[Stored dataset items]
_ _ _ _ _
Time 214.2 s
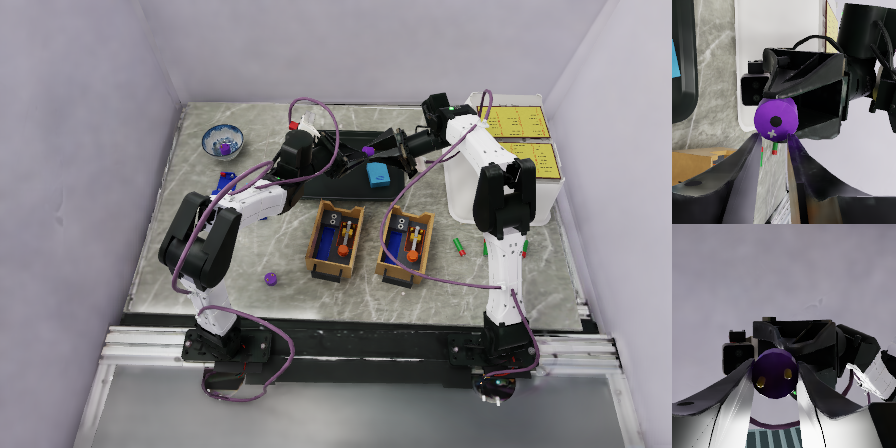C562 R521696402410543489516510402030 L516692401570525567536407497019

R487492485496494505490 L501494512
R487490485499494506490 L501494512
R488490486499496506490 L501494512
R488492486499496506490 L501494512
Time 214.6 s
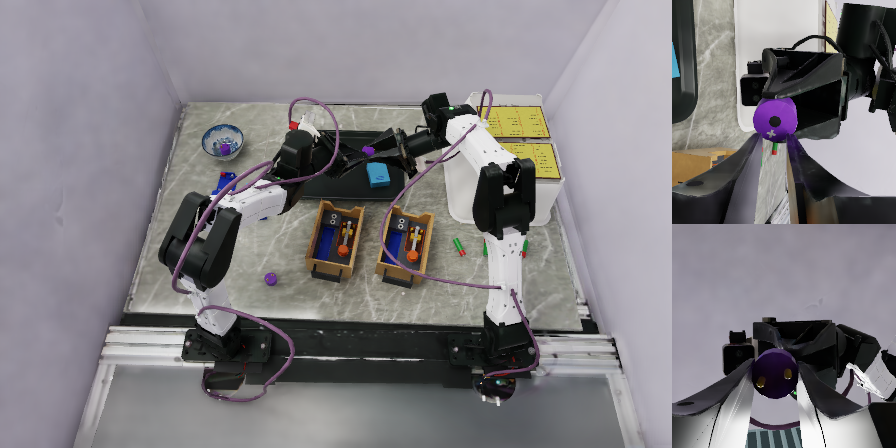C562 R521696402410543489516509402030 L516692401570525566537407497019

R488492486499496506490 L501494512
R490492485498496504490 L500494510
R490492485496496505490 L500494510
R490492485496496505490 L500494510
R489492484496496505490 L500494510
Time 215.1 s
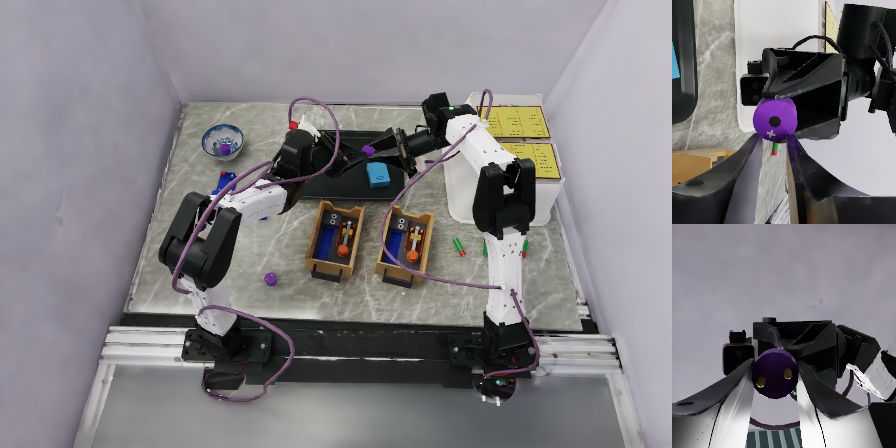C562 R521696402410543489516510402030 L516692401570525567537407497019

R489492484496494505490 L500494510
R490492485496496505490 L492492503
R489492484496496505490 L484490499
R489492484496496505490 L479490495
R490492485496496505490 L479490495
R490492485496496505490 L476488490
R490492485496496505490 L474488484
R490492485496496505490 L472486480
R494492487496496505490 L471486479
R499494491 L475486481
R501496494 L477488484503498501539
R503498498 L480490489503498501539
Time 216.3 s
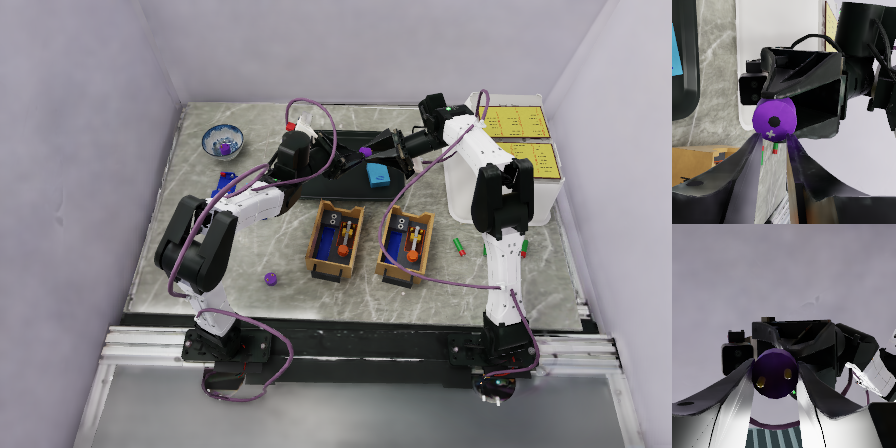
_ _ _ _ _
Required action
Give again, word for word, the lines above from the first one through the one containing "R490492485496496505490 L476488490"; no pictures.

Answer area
Time 214.2 s
C562 R521696402410543489516510402030 L516692401570525567536407497019

R487492485496494505490 L501494512
R487490485499494506490 L501494512
R488490486499496506490 L501494512
R488492486499496506490 L501494512
Time 214.6 s
C562 R521696402410543489516509402030 L516692401570525566537407497019

R488492486499496506490 L501494512
R490492485498496504490 L500494510
R490492485496496505490 L500494510
R490492485496496505490 L500494510
R489492484496496505490 L500494510
Time 215.1 s
C562 R521696402410543489516510402030 L516692401570525567537407497019

R489492484496494505490 L500494510
R490492485496496505490 L492492503
R489492484496496505490 L484490499
R489492484496496505490 L479490495
R490492485496496505490 L479490495
R490492485496496505490 L476488490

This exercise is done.